How to deal with an angry ex who won't move on
Part of the I'm Feeling Toxic collection.
Why these words matter
Anger after a breakup isn't irrational. It's data. It tells you something mattered, that something wasn't okay, that you have standards and they got crossed. The problem isn't the anger itself, it's what happens when it stops being a signal and becomes a setting. When you're still running the same mental replay six months later, the anger isn't protecting you anymore. It's just costing you.
Researchers at the University of Miami studied exactly this loop. Michael McCullough and his colleagues tracked people over time and found that increases in rumination, the mental replay, the going-over-it-again, reliably caused decreases in forgiveness, with anger fully explaining the link. In other words, it's not that you're angrier because something new happened. It's that replaying it keeps generating fresh anger, which makes letting go feel less and less possible. The replay is the problem, not just the original wound.
Affirmations interrupt the replay. Not by replacing it with toxic positivity, but by giving your brain a different script to run when it reaches for the old one. When an angry ex keeps pulling you back into the story, through texts, through mutual friends, through their very obvious inability to move on, you need something that anchors you to where you're trying to go, not where they're trying to keep you. These phrases aren't about forgiving anyone before you're ready. They're about loosening the grip of a narrative that stopped serving you a while ago.
Affirmations to practice
- I am letting go of anger and negative emotions
- I am letting go of all anger and resentment
- I release all feelings of hate and anger
- I am still angry months after breakup
- I am free from the burden of resentment and anger
- I release all resentment and choose inner peace
- I release the pain not because they deserve forgiveness but because I deserve peace
- I choose to let go of anger and overcome negative self-talk
- I forgive my ex partner
- I forgive myself for staying in a toxic relationship
- I release the need for revenge and focus on my own happiness
- I let go of blame and choose peace instead
- I am working toward letting go of resentment toward ex
- I choose to forgive for my own peace not theirs
- I am healing from toxic relationship
- I am releasing all anger from my body
- I am free from the toxic relationship and its negative influence
- I release all negative emotions and energy
- I let go of the past and focus on the present
- I trust my own reality after narcissistic abuse
- I deserve better than an emotional punching bag
- I am enough after emotional abuse affirmation
- I am reclaiming my power from toxic ex
- I forgive myself for staying longer than I should have
- I am no longer available for toxic patterns
How to actually use these
Pick one affirmation, just one, that feels about ten percent believable. Not aspirational, not fake, just slightly within reach. That's your entry point. Say it in the morning before you check your phone, when you're most likely to encounter whatever your ex sent at midnight. Write it somewhere physical: the lock screen, the bathroom mirror, a sticky note on the coffee maker. The goal isn't to feel it immediately. The goal is repetition until the thought becomes a reflex instead of an effort. When you catch yourself mid-replay, mid-rehearsal of an argument that will never happen, use the affirmation as a redirect, not a suppression. You're not forbidding the anger. You're just choosing not to water it today.
Frequently asked
- How do I deal with an angry ex who keeps pulling me back into conflict?
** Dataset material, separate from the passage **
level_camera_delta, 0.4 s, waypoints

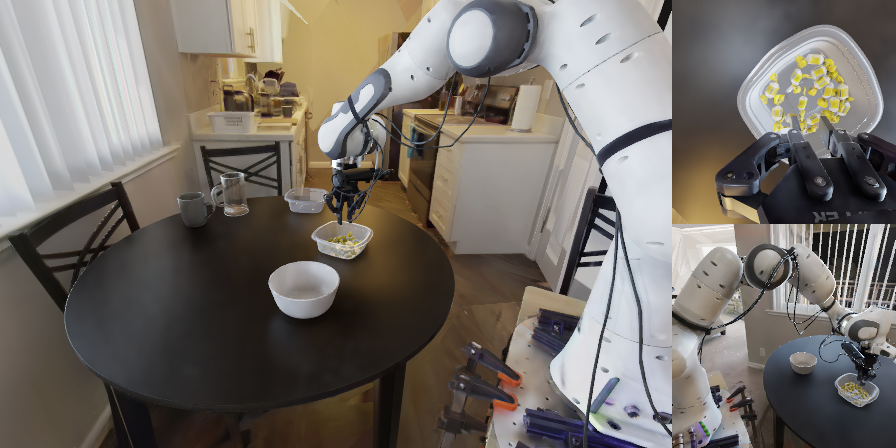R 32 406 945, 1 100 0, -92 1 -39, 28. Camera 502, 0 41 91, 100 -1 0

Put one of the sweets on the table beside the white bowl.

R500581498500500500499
- The most effective thing you can do is reduce engagement without explanation. You don't owe them a debate about why you're disengaging. Every response, even a defensive one, signals that the line is still open. Decide what contact, if any, you're willing to have, and hold that boundary without negotiating it in real time with the person who keeps crossing it.
- What if saying I'm releasing anger feels completely fake?
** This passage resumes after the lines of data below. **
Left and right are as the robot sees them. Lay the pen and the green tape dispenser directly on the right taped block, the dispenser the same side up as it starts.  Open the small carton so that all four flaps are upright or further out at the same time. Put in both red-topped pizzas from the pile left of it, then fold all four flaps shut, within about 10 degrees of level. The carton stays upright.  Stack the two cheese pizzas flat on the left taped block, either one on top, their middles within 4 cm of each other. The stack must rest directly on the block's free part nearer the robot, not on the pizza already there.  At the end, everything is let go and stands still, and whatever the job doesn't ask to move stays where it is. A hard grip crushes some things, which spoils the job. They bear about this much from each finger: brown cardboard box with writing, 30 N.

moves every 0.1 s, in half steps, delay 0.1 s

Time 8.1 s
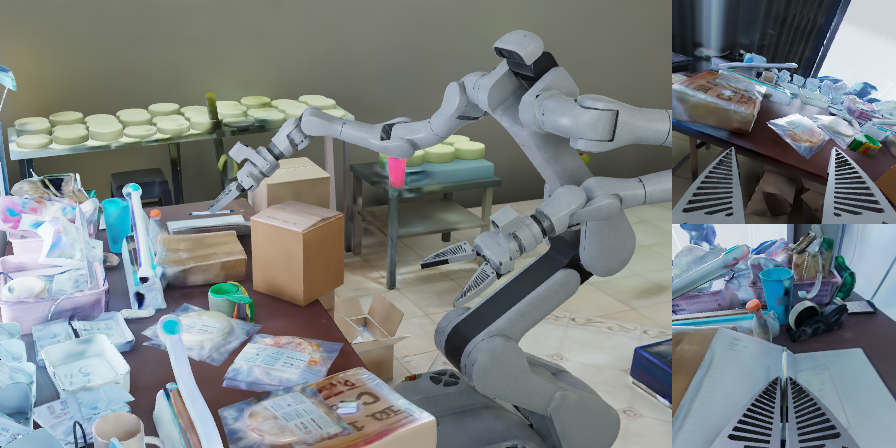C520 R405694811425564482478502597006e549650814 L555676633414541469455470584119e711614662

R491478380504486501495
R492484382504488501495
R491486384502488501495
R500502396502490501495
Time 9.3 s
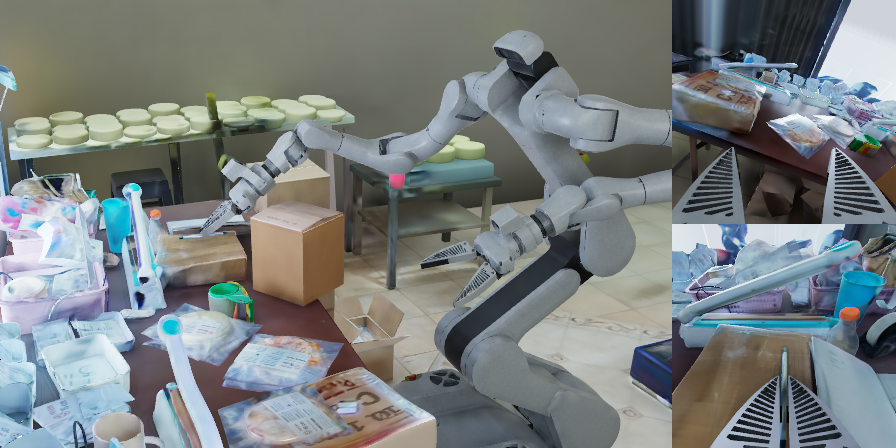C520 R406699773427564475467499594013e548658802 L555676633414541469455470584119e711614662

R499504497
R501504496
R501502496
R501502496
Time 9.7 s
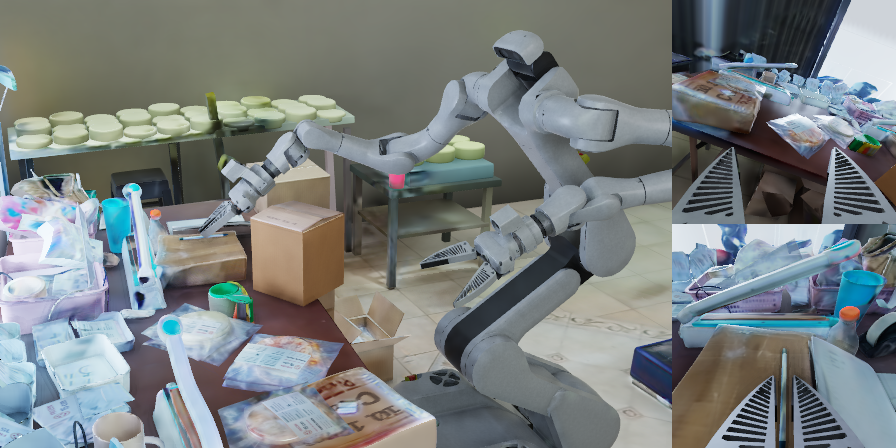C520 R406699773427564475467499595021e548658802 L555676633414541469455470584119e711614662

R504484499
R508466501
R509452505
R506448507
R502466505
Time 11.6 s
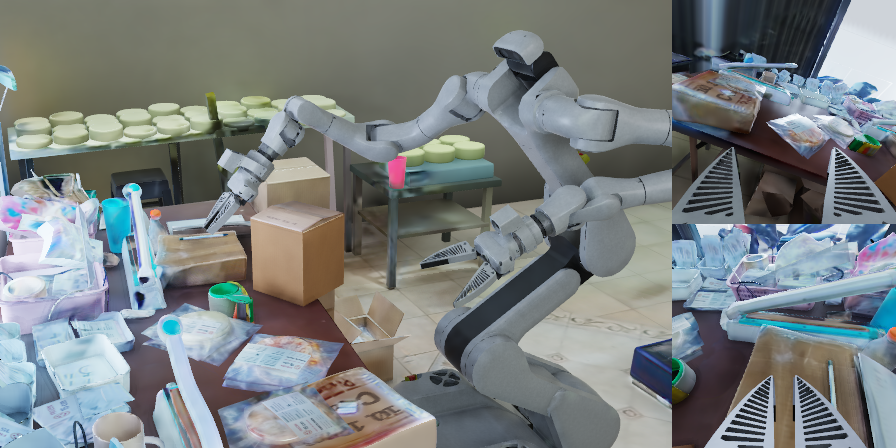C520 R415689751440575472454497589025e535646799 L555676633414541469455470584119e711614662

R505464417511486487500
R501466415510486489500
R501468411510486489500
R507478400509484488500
- It probably will at first, and that's fine. Affirmations aren't confessions, you're not required to mean them fully before you say them. Think of it less like stating a truth and more like practicing a direction. You're not claiming you've arrived; you're pointing yourself somewhere. The feeling tends to catch up to the words eventually, not the other way around.
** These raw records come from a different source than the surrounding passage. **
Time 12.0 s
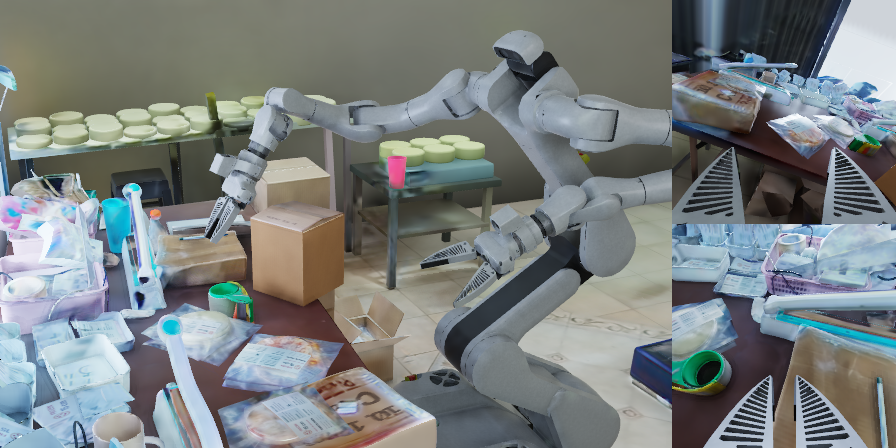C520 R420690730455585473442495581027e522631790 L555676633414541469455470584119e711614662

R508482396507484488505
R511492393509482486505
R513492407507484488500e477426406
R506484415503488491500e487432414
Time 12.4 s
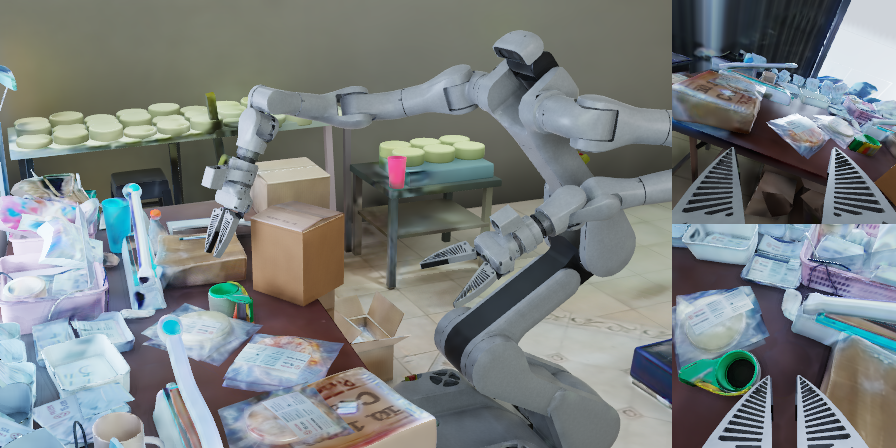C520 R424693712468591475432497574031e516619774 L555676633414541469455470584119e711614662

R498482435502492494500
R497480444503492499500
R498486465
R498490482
- Does repeating affirmations about anger actually do anything?
- Research from the University of Miami found that rumination, mentally replaying a grievance, directly causes anger to increase over time, making forgiveness harder. Affirmations work as a practical interruption to that loop, giving your brain a different thought to run instead of the replay. They're not magic, but neither is continuing to rehearse the argument in your head.
- Is it normal to still be angry months after a breakup?
- Yes. Especially if the relationship ended badly, if there was betrayal involved, or if your ex is actively making it difficult to move on. Anger doesn't follow a schedule, and feeling it months later doesn't mean something is wrong with you. What's worth paying attention to is whether the anger is processing, shifting, changing, loosening, or whether it's just sitting there, static, costing you energy every day.
- What's the difference between letting go of anger and just suppressing it?
- Suppression is pushing it down and pretending it isn't there, which tends to make it louder. Releasing anger, in any meaningful sense, involves acknowledging it first. These affirmations work best when you've let yourself feel the anger, not when you're using the words to avoid it. The goal is to metabolize it, not bury it under a cheerful sentence.